When the weekend came, Eddie bought the same sandwich and ate it on the sidewalk alone. After he’d finished, he wandered the neighborhood for most of the afternoon. As evening fell, he arrived outside the bar where he’d gone on the day he got fired. It was crowded now, but the same old man sat at the bar. Eddie took the empty stool beside him.

“Good to see you again,” Eddie said.

The man looked over with neither recognition nor surprise, as though used to being known to people he didn’t remember meeting. He lifted his glass in a silent greeting. Eddie ordered a beer, along with a burger that he ate while watching
Puppy Mill Tycoon
on the muted television. He’d finished his food and ordered another drink when a woman walked up beside him and pointed to the screen.

“Isn’t that just around the corner?”

Eddie looked up to see his old apartment building.

“That’s where Susan Hartley lives,” the woman continued. “Why are they cutting to it live? Do you think she’s having the babies?”

As the woman said this, Susan emerged from the building, supported by Rex. Her face was covered in sweat, and she was breathing heavily. The camera turned to show a black Escalade waiting with an open door. Everything in Eddie wanted to get up and run to her, but he knew she’d be gone before he got there. The best way to know she was all right was to stay there and watch.

“Can you take this off mute?” he asked the bartender.

“What’s she saying?” the woman called out.

Susan’s face filled the screen now, and her mouth was wide
with terror, but she didn’t seem to Eddie to be saying anything in particular. The whole bar’s attention now turned to the TV.

“Can you put some volume on?”

“She’s saying ‘Eddie.’ That’s her husband’s name. She’s calling out his name.”

“No she’s not. She’s just screaming. She’s got three kids trying to get out of her. I’ll bet that hurts.”

“It looked like ‘Eddie’ to me.”

“Turn up the volume.”

Still no one moved. Susan called out again in silence, and Eddie threw down enough cash to cover his tab.

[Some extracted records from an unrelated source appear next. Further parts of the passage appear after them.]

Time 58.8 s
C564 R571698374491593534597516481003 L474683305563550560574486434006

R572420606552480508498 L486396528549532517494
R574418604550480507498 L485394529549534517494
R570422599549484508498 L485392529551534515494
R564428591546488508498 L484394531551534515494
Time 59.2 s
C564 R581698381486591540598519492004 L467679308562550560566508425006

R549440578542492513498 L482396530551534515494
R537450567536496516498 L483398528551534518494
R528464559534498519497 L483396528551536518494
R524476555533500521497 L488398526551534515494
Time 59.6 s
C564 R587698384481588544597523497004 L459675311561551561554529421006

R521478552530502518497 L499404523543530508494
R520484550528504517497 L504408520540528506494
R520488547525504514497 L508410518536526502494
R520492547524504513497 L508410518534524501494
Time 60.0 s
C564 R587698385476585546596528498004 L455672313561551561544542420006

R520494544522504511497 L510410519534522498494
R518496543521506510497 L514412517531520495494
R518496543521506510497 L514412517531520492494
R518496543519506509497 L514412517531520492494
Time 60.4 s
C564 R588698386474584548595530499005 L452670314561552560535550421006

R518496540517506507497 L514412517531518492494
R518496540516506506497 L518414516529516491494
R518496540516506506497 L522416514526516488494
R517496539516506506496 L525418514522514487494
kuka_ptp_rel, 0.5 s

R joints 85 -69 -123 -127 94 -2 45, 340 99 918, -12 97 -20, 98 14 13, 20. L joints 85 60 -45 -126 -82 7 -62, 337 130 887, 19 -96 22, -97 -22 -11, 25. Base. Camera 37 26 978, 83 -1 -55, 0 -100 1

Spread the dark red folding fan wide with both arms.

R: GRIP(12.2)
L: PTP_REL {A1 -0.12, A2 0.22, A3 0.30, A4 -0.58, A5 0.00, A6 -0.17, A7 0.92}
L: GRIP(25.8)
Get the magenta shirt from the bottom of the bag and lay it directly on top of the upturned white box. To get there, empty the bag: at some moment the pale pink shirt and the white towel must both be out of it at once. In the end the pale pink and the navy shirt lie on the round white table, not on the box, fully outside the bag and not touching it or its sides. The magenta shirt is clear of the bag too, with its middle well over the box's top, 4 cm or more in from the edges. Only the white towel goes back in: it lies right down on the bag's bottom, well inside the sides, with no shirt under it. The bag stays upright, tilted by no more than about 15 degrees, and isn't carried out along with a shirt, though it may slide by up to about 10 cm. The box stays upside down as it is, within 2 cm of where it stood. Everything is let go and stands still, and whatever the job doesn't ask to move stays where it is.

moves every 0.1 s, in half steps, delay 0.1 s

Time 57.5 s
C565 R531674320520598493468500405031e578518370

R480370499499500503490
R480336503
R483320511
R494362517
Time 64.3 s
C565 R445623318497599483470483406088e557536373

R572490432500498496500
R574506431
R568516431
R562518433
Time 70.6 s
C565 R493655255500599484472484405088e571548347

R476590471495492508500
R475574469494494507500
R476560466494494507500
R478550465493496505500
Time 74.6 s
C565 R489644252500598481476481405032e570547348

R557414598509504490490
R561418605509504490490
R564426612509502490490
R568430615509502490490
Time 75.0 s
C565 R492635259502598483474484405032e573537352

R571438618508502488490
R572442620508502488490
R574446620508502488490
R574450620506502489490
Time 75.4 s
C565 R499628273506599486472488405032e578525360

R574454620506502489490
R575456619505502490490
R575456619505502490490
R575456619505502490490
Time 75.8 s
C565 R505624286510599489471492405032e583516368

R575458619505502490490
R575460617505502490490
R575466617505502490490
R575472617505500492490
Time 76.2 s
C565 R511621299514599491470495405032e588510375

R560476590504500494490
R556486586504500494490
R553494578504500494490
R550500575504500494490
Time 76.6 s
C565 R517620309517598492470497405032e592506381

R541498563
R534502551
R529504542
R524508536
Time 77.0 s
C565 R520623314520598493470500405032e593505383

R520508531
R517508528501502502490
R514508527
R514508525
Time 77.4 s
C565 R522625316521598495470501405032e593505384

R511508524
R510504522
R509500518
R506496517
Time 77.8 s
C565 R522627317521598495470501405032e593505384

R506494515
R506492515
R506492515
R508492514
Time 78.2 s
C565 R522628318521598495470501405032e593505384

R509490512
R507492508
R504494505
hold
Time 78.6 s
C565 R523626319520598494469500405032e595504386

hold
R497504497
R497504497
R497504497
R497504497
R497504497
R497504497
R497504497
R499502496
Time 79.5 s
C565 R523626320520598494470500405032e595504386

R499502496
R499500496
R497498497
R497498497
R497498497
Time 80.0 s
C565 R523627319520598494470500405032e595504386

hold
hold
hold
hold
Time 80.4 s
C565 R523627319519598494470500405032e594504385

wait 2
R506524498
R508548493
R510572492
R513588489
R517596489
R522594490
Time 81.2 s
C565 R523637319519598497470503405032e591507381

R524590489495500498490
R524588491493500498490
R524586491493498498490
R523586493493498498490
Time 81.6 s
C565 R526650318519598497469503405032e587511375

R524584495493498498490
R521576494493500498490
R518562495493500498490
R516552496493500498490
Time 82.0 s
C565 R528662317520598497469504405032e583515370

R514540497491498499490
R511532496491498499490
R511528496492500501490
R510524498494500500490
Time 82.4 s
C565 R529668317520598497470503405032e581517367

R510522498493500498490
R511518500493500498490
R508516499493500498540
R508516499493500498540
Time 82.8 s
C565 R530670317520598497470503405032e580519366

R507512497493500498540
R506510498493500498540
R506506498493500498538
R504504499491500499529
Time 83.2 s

If he was wrong, he would ruin everything by coming for her. Moody would pull the plug and they’d be forced to raise the kids with nothing. That was assuming Susan took him back. Destroying her last chance might prove worse in her eyes than everything he’d already done. But Eddie’s children were being born, and he wasn’t going to watch it on TV.

He ran downtown, in the direction of Walters Presbyterian, the hospital where Susan’s doctor worked. He was still a few blocks away when the sidewalks grew crowded with spectators. They couldn’t have all arrived in the past half hour, Eddie thought. They’d been camped out, waiting for this moment. As he pushed his way through, they pushed back.